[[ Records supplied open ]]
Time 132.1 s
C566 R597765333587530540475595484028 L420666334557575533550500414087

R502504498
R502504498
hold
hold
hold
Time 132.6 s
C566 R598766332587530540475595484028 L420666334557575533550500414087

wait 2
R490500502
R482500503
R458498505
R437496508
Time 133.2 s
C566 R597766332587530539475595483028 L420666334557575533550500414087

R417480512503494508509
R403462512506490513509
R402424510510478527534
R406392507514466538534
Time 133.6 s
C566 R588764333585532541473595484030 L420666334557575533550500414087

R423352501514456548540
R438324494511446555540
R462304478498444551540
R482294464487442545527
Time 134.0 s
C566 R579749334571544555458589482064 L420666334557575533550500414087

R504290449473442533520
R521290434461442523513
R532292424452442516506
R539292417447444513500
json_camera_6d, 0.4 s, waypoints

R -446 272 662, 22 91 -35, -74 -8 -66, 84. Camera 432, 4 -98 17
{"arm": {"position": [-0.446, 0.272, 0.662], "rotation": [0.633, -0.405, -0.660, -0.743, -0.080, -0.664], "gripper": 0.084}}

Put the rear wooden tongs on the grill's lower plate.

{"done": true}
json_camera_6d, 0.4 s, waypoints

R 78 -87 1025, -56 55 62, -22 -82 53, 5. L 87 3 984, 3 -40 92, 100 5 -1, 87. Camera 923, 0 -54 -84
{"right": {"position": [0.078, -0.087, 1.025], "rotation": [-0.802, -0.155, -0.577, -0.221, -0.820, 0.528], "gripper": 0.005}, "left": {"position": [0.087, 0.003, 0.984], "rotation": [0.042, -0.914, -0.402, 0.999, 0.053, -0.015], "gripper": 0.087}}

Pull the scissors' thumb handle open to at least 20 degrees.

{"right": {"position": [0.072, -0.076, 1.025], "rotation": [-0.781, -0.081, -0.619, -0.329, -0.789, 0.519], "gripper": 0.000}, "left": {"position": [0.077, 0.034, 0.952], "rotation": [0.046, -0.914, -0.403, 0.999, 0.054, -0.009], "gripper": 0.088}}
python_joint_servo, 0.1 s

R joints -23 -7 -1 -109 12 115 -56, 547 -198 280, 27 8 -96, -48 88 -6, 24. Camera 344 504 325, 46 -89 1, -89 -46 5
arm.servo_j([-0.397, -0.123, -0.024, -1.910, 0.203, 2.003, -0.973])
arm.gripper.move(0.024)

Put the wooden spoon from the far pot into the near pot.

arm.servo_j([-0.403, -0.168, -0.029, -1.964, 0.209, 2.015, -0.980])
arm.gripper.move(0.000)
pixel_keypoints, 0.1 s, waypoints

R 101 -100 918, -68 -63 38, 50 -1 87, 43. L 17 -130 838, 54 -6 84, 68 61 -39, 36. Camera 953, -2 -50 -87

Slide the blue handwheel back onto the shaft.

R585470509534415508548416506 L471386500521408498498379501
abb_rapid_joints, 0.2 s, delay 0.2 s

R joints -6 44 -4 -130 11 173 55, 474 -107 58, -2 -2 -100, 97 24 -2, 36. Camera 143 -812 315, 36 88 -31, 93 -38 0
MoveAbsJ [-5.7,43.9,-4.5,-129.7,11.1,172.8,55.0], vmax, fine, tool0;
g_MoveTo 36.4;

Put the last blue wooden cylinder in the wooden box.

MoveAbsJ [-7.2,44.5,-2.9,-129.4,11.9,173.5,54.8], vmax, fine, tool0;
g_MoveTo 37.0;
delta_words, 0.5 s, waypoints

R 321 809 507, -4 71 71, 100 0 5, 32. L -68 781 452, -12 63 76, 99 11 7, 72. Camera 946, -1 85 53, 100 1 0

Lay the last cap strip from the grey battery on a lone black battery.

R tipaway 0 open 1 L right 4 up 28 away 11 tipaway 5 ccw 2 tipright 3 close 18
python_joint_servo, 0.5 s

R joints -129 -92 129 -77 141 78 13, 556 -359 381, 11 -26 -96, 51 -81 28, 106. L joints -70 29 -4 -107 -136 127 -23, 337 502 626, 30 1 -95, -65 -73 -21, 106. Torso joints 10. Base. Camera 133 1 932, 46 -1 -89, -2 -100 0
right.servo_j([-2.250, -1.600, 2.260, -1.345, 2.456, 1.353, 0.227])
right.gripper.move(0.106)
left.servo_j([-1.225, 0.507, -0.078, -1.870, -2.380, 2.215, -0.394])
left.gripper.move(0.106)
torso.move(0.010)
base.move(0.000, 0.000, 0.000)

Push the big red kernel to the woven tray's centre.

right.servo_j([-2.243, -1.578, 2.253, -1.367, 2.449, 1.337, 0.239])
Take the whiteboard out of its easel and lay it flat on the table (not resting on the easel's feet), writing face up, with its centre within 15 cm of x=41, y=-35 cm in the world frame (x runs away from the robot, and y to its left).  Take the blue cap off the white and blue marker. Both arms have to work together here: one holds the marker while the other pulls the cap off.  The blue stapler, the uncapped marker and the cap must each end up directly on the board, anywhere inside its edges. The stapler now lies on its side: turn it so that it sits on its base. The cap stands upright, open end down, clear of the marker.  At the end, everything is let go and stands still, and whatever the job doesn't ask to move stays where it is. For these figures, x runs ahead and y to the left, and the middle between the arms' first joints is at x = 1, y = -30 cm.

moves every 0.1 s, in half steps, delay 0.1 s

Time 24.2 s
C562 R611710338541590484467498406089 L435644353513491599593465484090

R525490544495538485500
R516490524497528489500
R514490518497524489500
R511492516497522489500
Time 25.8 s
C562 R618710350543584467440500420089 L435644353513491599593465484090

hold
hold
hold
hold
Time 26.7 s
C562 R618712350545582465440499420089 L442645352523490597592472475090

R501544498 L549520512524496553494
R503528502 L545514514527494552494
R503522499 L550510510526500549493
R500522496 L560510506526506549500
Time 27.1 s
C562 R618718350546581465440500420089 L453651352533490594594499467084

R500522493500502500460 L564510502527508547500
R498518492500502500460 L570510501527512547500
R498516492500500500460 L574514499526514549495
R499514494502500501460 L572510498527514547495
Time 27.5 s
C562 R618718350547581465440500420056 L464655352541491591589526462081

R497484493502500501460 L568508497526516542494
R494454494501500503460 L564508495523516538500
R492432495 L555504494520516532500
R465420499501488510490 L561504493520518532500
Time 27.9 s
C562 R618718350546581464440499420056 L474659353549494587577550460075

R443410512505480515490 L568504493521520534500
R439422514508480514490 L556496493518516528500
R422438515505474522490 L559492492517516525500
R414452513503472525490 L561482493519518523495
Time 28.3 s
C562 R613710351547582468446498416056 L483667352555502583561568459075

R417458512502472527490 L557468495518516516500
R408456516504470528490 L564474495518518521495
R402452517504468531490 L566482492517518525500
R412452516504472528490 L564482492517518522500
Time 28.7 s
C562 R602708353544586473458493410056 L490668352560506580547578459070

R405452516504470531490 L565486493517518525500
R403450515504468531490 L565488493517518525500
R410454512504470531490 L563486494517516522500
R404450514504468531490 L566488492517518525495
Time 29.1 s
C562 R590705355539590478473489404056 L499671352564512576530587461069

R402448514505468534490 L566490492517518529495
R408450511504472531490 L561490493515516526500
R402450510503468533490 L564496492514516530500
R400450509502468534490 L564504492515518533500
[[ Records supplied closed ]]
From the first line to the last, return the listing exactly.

Time 132.1 s
C566 R597765333587530540475595484028 L420666334557575533550500414087

R502504498
R502504498
hold
hold
hold
Time 132.6 s
C566 R598766332587530540475595484028 L420666334557575533550500414087

wait 2
R490500502
R482500503
R458498505
R437496508
Time 133.2 s
C566 R597766332587530539475595483028 L420666334557575533550500414087

R417480512503494508509
R403462512506490513509
R402424510510478527534
R406392507514466538534
Time 133.6 s
C566 R588764333585532541473595484030 L420666334557575533550500414087

R423352501514456548540
R438324494511446555540
R462304478498444551540
R482294464487442545527
Time 134.0 s
C566 R579749334571544555458589482064 L420666334557575533550500414087

R504290449473442533520
R521290434461442523513
R532292424452442516506
R539292417447444513500
json_camera_6d, 0.4 s, waypoints

R -446 272 662, 22 91 -35, -74 -8 -66, 84. Camera 432, 4 -98 17
{"arm": {"position": [-0.446, 0.272, 0.662], "rotation": [0.633, -0.405, -0.660, -0.743, -0.080, -0.664], "gripper": 0.084}}

Put the rear wooden tongs on the grill's lower plate.

{"done": true}
json_camera_6d, 0.4 s, waypoints

R 78 -87 1025, -56 55 62, -22 -82 53, 5. L 87 3 984, 3 -40 92, 100 5 -1, 87. Camera 923, 0 -54 -84
{"right": {"position": [0.078, -0.087, 1.025], "rotation": [-0.802, -0.155, -0.577, -0.221, -0.820, 0.528], "gripper": 0.005}, "left": {"position": [0.087, 0.003, 0.984], "rotation": [0.042, -0.914, -0.402, 0.999, 0.053, -0.015], "gripper": 0.087}}

Pull the scissors' thumb handle open to at least 20 degrees.

{"right": {"position": [0.072, -0.076, 1.025], "rotation": [-0.781, -0.081, -0.619, -0.329, -0.789, 0.519], "gripper": 0.000}, "left": {"position": [0.077, 0.034, 0.952], "rotation": [0.046, -0.914, -0.403, 0.999, 0.054, -0.009], "gripper": 0.088}}
python_joint_servo, 0.1 s

R joints -23 -7 -1 -109 12 115 -56, 547 -198 280, 27 8 -96, -48 88 -6, 24. Camera 344 504 325, 46 -89 1, -89 -46 5
arm.servo_j([-0.397, -0.123, -0.024, -1.910, 0.203, 2.003, -0.973])
arm.gripper.move(0.024)

Put the wooden spoon from the far pot into the near pot.

arm.servo_j([-0.403, -0.168, -0.029, -1.964, 0.209, 2.015, -0.980])
arm.gripper.move(0.000)
pixel_keypoints, 0.1 s, waypoints

R 101 -100 918, -68 -63 38, 50 -1 87, 43. L 17 -130 838, 54 -6 84, 68 61 -39, 36. Camera 953, -2 -50 -87

Slide the blue handwheel back onto the shaft.

R585470509534415508548416506 L471386500521408498498379501
abb_rapid_joints, 0.2 s, delay 0.2 s

R joints -6 44 -4 -130 11 173 55, 474 -107 58, -2 -2 -100, 97 24 -2, 36. Camera 143 -812 315, 36 88 -31, 93 -38 0
MoveAbsJ [-5.7,43.9,-4.5,-129.7,11.1,172.8,55.0], vmax, fine, tool0;
g_MoveTo 36.4;

Put the last blue wooden cylinder in the wooden box.

MoveAbsJ [-7.2,44.5,-2.9,-129.4,11.9,173.5,54.8], vmax, fine, tool0;
g_MoveTo 37.0;
delta_words, 0.5 s, waypoints

R 321 809 507, -4 71 71, 100 0 5, 32. L -68 781 452, -12 63 76, 99 11 7, 72. Camera 946, -1 85 53, 100 1 0

Lay the last cap strip from the grey battery on a lone black battery.

R tipaway 0 open 1 L right 4 up 28 away 11 tipaway 5 ccw 2 tipright 3 close 18
python_joint_servo, 0.5 s

R joints -129 -92 129 -77 141 78 13, 556 -359 381, 11 -26 -96, 51 -81 28, 106. L joints -70 29 -4 -107 -136 127 -23, 337 502 626, 30 1 -95, -65 -73 -21, 106. Torso joints 10. Base. Camera 133 1 932, 46 -1 -89, -2 -100 0
right.servo_j([-2.250, -1.600, 2.260, -1.345, 2.456, 1.353, 0.227])
right.gripper.move(0.106)
left.servo_j([-1.225, 0.507, -0.078, -1.870, -2.380, 2.215, -0.394])
left.gripper.move(0.106)
torso.move(0.010)
base.move(0.000, 0.000, 0.000)

Push the big red kernel to the woven tray's centre.

right.servo_j([-2.243, -1.578, 2.253, -1.367, 2.449, 1.337, 0.239])
Take the whiteboard out of its easel and lay it flat on the table (not resting on the easel's feet), writing face up, with its centre within 15 cm of x=41, y=-35 cm in the world frame (x runs away from the robot, and y to its left).  Take the blue cap off the white and blue marker. Both arms have to work together here: one holds the marker while the other pulls the cap off.  The blue stapler, the uncapped marker and the cap must each end up directly on the board, anywhere inside its edges. The stapler now lies on its side: turn it so that it sits on its base. The cap stands upright, open end down, clear of the marker.  At the end, everything is let go and stands still, and whatever the job doesn't ask to move stays where it is. For these figures, x runs ahead and y to the left, and the middle between the arms' first joints is at x = 1, y = -30 cm.

moves every 0.1 s, in half steps, delay 0.1 s

Time 24.2 s
C562 R611710338541590484467498406089 L435644353513491599593465484090

R525490544495538485500
R516490524497528489500
R514490518497524489500
R511492516497522489500
Time 25.8 s
C562 R618710350543584467440500420089 L435644353513491599593465484090

hold
hold
hold
hold
Time 26.7 s
C562 R618712350545582465440499420089 L442645352523490597592472475090

R501544498 L549520512524496553494
R503528502 L545514514527494552494
R503522499 L550510510526500549493
R500522496 L560510506526506549500
Time 27.1 s
C562 R618718350546581465440500420089 L453651352533490594594499467084

R500522493500502500460 L564510502527508547500
R498518492500502500460 L570510501527512547500
R498516492500500500460 L574514499526514549495
R499514494502500501460 L572510498527514547495
Time 27.5 s
C562 R618718350547581465440500420056 L464655352541491591589526462081

R497484493502500501460 L568508497526516542494
R494454494501500503460 L564508495523516538500
R492432495 L555504494520516532500
R465420499501488510490 L561504493520518532500
Time 27.9 s
C562 R618718350546581464440499420056 L474659353549494587577550460075

R443410512505480515490 L568504493521520534500
R439422514508480514490 L556496493518516528500
R422438515505474522490 L559492492517516525500
R414452513503472525490 L561482493519518523495
Time 28.3 s
C562 R613710351547582468446498416056 L483667352555502583561568459075

R417458512502472527490 L557468495518516516500
R408456516504470528490 L564474495518518521495
R402452517504468531490 L566482492517518525500
R412452516504472528490 L564482492517518522500
Time 28.7 s
C562 R602708353544586473458493410056 L490668352560506580547578459070

R405452516504470531490 L565486493517518525500
R403450515504468531490 L565488493517518525500
R410454512504470531490 L563486494517516522500
R404450514504468531490 L566488492517518525495
Time 29.1 s
C562 R590705355539590478473489404056 L499671352564512576530587461069

R402448514505468534490 L566490492517518529495
R408450511504472531490 L561490493515516526500
R402450510503468533490 L564496492514516530500
R400450509502468534490 L564504492515518533500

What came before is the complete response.